The bot integrates with a range of different healthcare systems, including “three Cerner instances” and Auslab, as well as a “Jira service desk that we’ve been able to automate the ticket creation, which allows us to be able to automate the ticket creation”.

“[This] allows us to pick up any of these edge cases which don’t automatically match and push out, and that allows us to keep that ceiling on patient notifications right down to within that three day window,” he said.

“And we’ve also been able to rapidly expand out the different audiences … to repackage that information out to different consumers, so that’s enabled us to leverage our developments to feed out the information to public health and our Service NSW partners. 

“But also build our agent portal, which really provides a fantastic mechanism for our call centre agents to be able to have a great discussion with patients who haven’t been able to be contacted automatically and figure out what went wrong.”

However, Eckersley said that without the extensive work around building up a library of microservices over the prior four years, the agency would not have been in a position to “respond in as little as two weeks to get the initial service up and running.”

“The critical part of that is adapting [an] API-led pattern to the healthcare industry, and I think this is something that we’ve done relatively innovatively,” he said.

“[By] taking an HL7 message, using the MuleSoft HL7 adapters and then connecting it up with cloud infrastructure like Azure service bus for messaging, we’ve been able make a state-scaled solution really quickly which can pick up the millions of messages that we get running through the state in any given week and handle them in an API-led way.

“So we take that message in HL7, we convert it to XML, and then we push it through our process API layer.
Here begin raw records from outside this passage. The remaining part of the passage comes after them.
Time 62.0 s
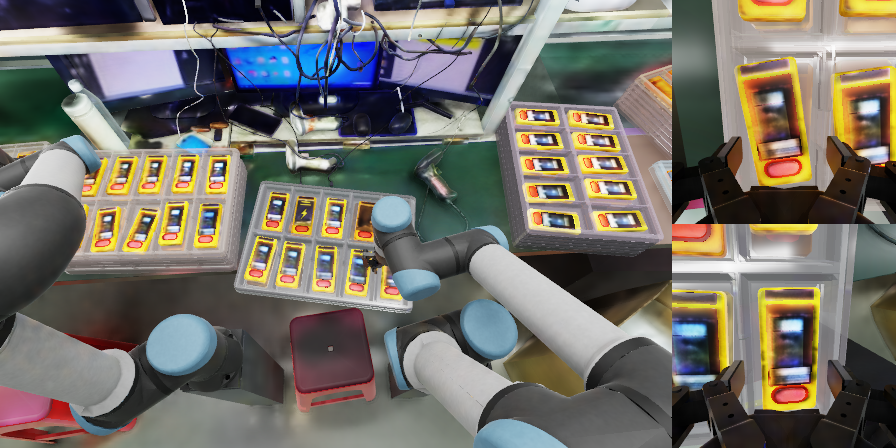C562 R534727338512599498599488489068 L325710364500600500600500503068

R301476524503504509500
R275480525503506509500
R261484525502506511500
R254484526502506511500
“Then at that point, it is converted into a range of different FHIR [Fast Healthcare Interoperability Resources].

“[We’re] able to, once in those FHIR resources, leverage things like Cosmos, which is a NoSQL database at hyperscale, to be able to store that information and present a set of an experience APIs to things like our web and mobile apps, as well as our partners.

“In our case we’ve integrated with Service NSW, and our text bot of course”.
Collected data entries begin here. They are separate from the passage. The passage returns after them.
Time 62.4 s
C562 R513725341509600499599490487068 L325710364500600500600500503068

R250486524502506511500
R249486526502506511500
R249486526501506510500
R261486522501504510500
Eckersley said the agency was now in the process of shifting all of its MuleSoft services to Kubernetes “piece-by-piece, rather than taking a big bang approach”, which will allow the agency to reduce risk and prioritise what applications it moves.

Chief information officer James Patterson, who also spoke at MuleSoft CONNECT digital, said reusing as many components as possible had allowed the agency to avoid creating “technical debt”.

“Even where we’ve had things like a billing project that’s using MuleSoft integration to bring data from our legacy systems into our more modern systems, we’ve been able to pick up components of that previous project and reuse them to build these new services,” he said.

“Where we’ve had legacy, we’ve had to build things from scratch in our modern integration environment, and obviously that takes longer and takes more effort.

“So we’re creating a situation where we’re removing technical debt as we go through the crisis, and I think that’s been really centred around our strategy with Mulesoft.

“Where we’ve had nice modular reusable services that we’ve built in our environment, we’ve been able to use them straight away, in hours or days versus weeks to build something from scratch.”

He also said that the upheaval had forced NSW Health Pathology to adopt agile practices, where before the pandemic hit, the agency was only using Agile ways of working only 10 percent of the time.

“I think the opportunity is now there to introduce that way of working into all of our work or most of our work, which will really enhance the experience of our customers internally,” Patterson said.